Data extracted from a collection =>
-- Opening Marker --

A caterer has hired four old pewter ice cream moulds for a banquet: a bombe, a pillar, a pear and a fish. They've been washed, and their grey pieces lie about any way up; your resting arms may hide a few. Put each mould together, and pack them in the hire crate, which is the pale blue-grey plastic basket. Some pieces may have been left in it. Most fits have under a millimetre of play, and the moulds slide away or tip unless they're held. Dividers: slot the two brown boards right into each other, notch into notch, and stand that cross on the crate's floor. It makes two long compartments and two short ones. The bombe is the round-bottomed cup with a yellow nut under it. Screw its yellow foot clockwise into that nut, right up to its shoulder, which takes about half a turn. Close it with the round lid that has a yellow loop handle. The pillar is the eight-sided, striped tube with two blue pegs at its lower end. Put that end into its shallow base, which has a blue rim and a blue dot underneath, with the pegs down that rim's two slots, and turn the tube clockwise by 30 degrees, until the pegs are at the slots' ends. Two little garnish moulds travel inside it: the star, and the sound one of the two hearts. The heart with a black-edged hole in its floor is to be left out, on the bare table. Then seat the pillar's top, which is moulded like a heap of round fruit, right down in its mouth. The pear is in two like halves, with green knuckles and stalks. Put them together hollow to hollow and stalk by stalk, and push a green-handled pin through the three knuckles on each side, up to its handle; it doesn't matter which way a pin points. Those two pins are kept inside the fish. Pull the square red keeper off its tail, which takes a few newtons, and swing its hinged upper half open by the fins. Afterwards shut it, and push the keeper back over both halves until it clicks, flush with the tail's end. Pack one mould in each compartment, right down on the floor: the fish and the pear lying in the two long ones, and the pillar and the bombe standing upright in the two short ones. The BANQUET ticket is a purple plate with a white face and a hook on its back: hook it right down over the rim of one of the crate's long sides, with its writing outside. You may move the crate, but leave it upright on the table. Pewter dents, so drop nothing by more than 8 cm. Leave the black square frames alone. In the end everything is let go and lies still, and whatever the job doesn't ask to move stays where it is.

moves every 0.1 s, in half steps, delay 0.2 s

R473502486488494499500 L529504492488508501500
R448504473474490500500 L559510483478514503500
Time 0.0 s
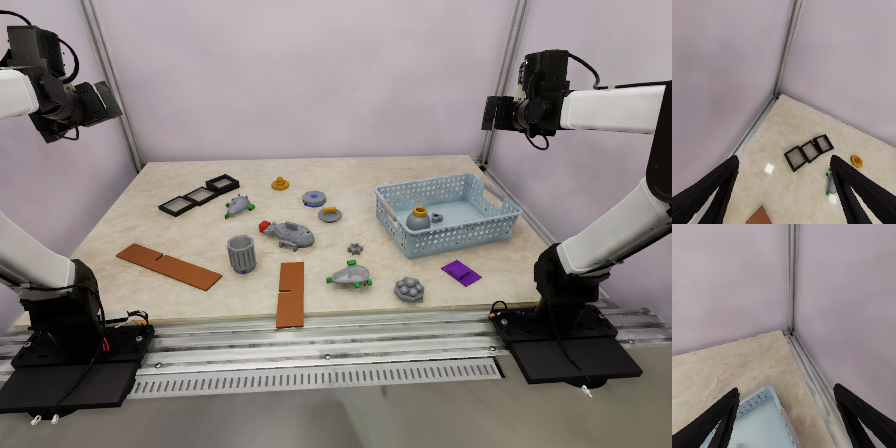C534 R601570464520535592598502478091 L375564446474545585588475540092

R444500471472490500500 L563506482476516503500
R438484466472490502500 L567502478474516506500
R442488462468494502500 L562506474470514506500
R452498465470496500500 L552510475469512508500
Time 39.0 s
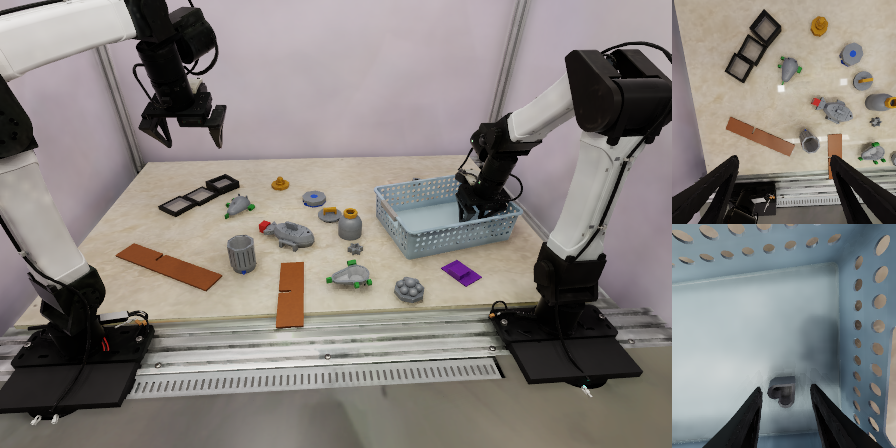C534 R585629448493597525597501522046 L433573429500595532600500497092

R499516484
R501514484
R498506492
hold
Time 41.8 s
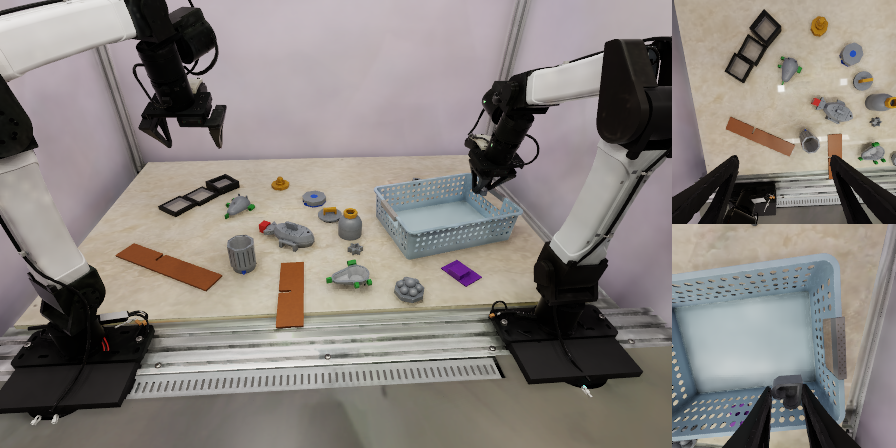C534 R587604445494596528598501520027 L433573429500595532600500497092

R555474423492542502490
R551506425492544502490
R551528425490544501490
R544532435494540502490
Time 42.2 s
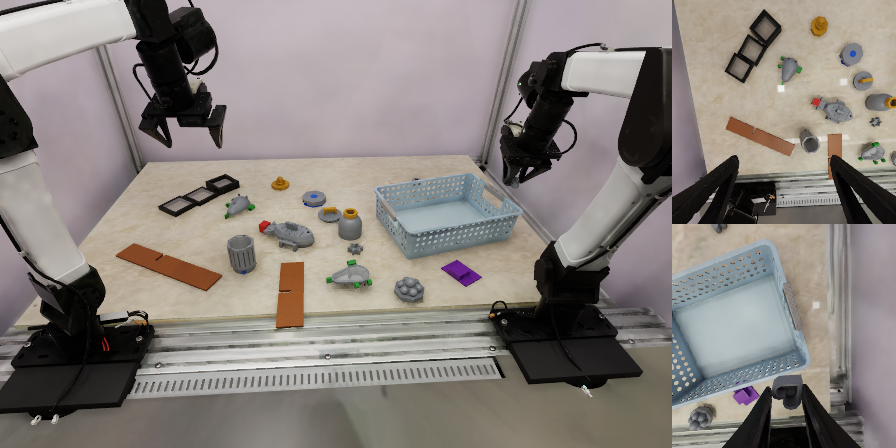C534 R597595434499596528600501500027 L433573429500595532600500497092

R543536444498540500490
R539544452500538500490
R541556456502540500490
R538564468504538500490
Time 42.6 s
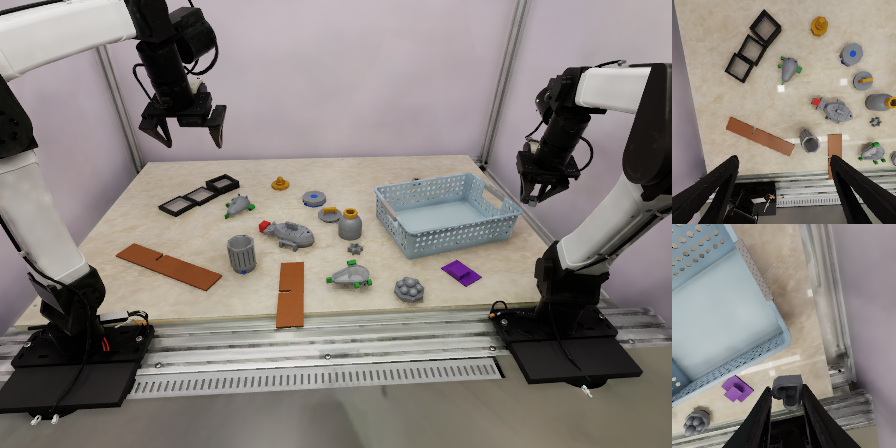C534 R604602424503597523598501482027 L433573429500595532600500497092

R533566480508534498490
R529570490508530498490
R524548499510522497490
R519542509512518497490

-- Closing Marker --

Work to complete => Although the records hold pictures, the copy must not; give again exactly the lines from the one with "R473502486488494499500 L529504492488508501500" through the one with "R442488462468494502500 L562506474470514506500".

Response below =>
R473502486488494499500 L529504492488508501500
R448504473474490500500 L559510483478514503500
Time 0.0 s
C534 R601570464520535592598502478091 L375564446474545585588475540092

R444500471472490500500 L563506482476516503500
R438484466472490502500 L567502478474516506500
R442488462468494502500 L562506474470514506500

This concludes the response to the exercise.